I’d like to push back on “AI has beaten StarCraft”. AlphaStar didn’t see the game interface we see, it just saw an interface with exact positions of all its stuff and ability to make any commands possible. It’s far from the mouse-and-keyboard that humans are limited to, and in SC that’s a big limitation. When the AI can read the game state from the pixels and send mouse and keyboard inputs, then I’ll be impressed.
As far as I can tell, the AI has no specialized architecture for deciding about its future strategies or giving semantic meaning to its words. It outputting the string “I will keep Gal a DMZ” does not have the semantic meaning of it committing to keep troops out of Gal. It’s just the phrase players that are most likely to win use in that boardstate with its internal strategy.
Like chess grandmasters being outperformed by a simple search tree when it was supposed to be the peak of human intelligence, I think this will have the same effect of disenchanting the game of diplomacy. Humans are not decision theoretical geniuses; just saying whatever people want you to hear while playing optimally for yourself is sufficient to win. There may be a level of play where decision theory and commitments are relevant, but humans just aren’t that good.
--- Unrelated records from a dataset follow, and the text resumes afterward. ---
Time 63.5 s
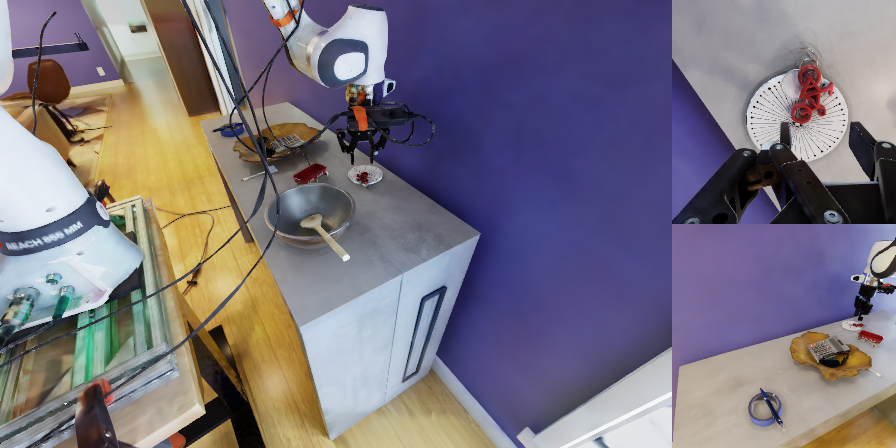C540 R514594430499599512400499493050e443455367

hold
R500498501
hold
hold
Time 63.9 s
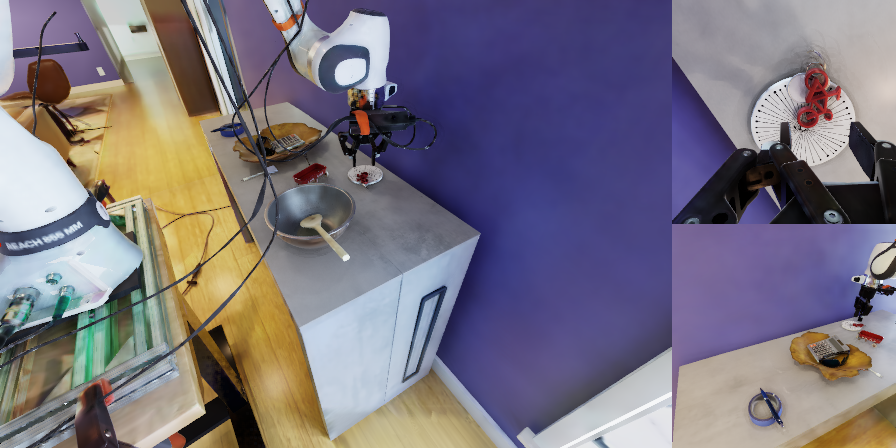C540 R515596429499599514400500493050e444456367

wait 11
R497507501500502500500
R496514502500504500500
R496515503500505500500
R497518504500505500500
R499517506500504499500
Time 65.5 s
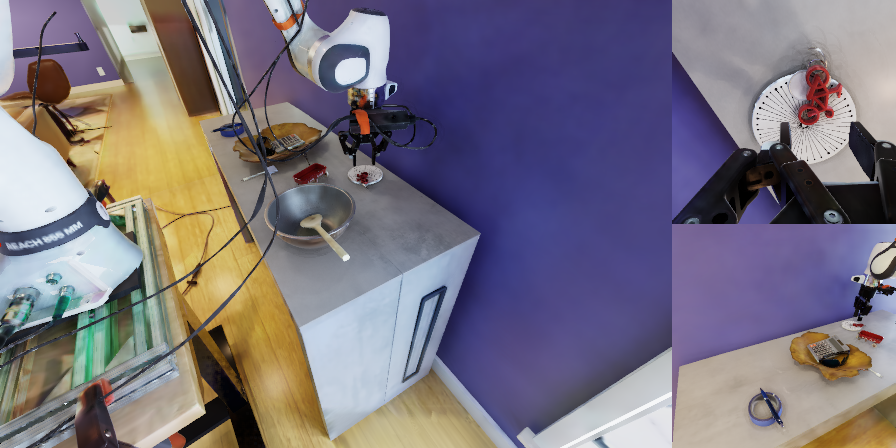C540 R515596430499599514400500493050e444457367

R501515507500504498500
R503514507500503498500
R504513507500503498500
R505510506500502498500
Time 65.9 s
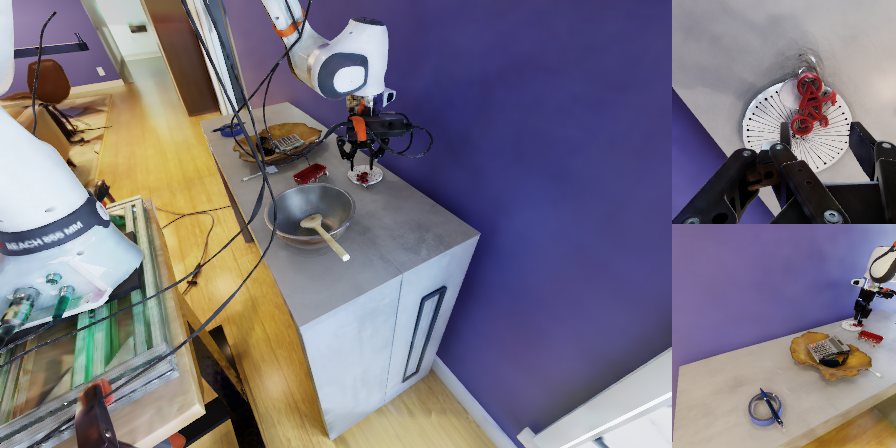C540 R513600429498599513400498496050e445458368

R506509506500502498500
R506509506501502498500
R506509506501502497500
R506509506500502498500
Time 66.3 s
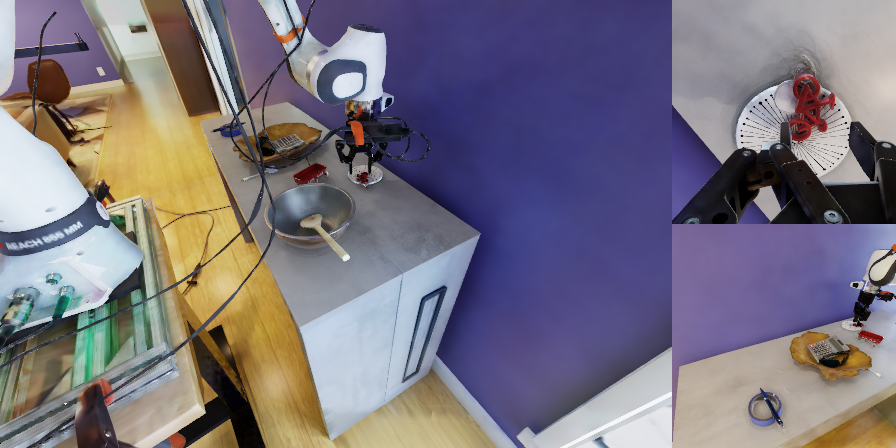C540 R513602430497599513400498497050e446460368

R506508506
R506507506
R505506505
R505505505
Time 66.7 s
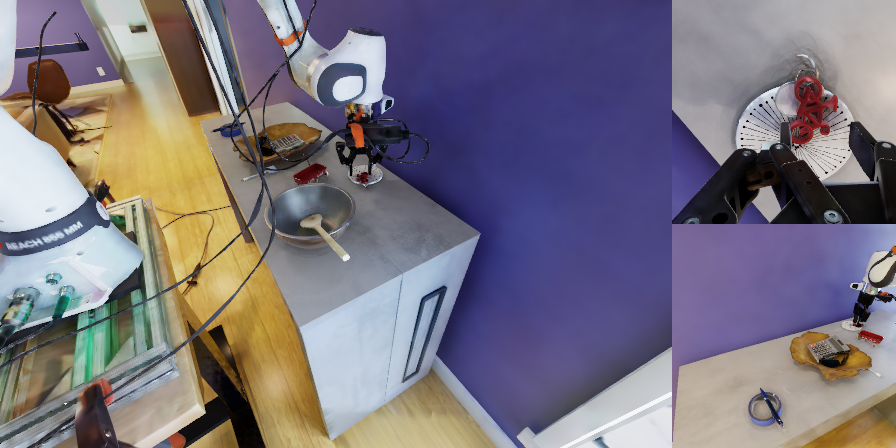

That said, I think this is actually a good reason to update towards freaking out. It’s happened quite a few times now that ‘naive’ big milestones have been hit unexpectedly soon “without any major innovations or new techniques”—chess, go, starcraft, dota, gpt-3, dall-e, and now diplomacy. It’s starting to look like humans are less complicated than we thought—more like a bunch of current-level AI architectures squished together in the same brain (with some capacity to train new ones in deployment) than like a powerful generally applicable intelligence. Or a room full of toddlers with superpowers, to use the CFAR phrase. While this doesn’t increase our estimates of the rate of AI development, it does suggest that the goalpost for superhuman intellectual performance in all areas is closer than we might have thought otherwise.
This is incorrect; they use “honest” intentions to learn a model of message > intention, then use this model to annotate all the other messages with intentions, which then they then use to train the intent > message map. So the model has a strong bias toward being honest in its intention > message map. (The authors even say that an issue with the model is it has the tendency to spill too many of its plans to its enemies!)
The reason an honest intention > message map doesn’t lead to a fully honest agent is that the search procedure that goes from message + history > intention can “change its mind” about what the best intention is.
This is correct; every time AI systems reach a milestone earlier than expected, this is simultaneously an update upward on AI progress being faster than expected, and an update downward on the difficulty of the milestone.
I’d like to push back on “AI has beaten StarCraft”. AlphaStar didn’t see the game interface we see, it just saw an interface with exact positions of all its stuff and ability to make any commands possible. It’s far from the mouse-and-keyboard that humans are limited to, and in SC that’s a big limitation. When the AI can read the game state from the pixels and send mouse and keyboard inputs, then I’ll be impressed.
I think that this is true of the original version of alphastar, but they have since trained a new version on camera inputs and with stronger limitations on apm (22 actions/5s) (Maybe you’d want some kind of noise applied to the inputs still, but I think the current state is much closer to human-like playing conditions.) See: https://www.deepmind.com/blog/alphastar-grandmaster-level-in-starcraft-ii-using-multi-agent-reinforcement-learning
Ah I didn’t know they had upgraded it. I’m much more satisfied that SC2 is solved now.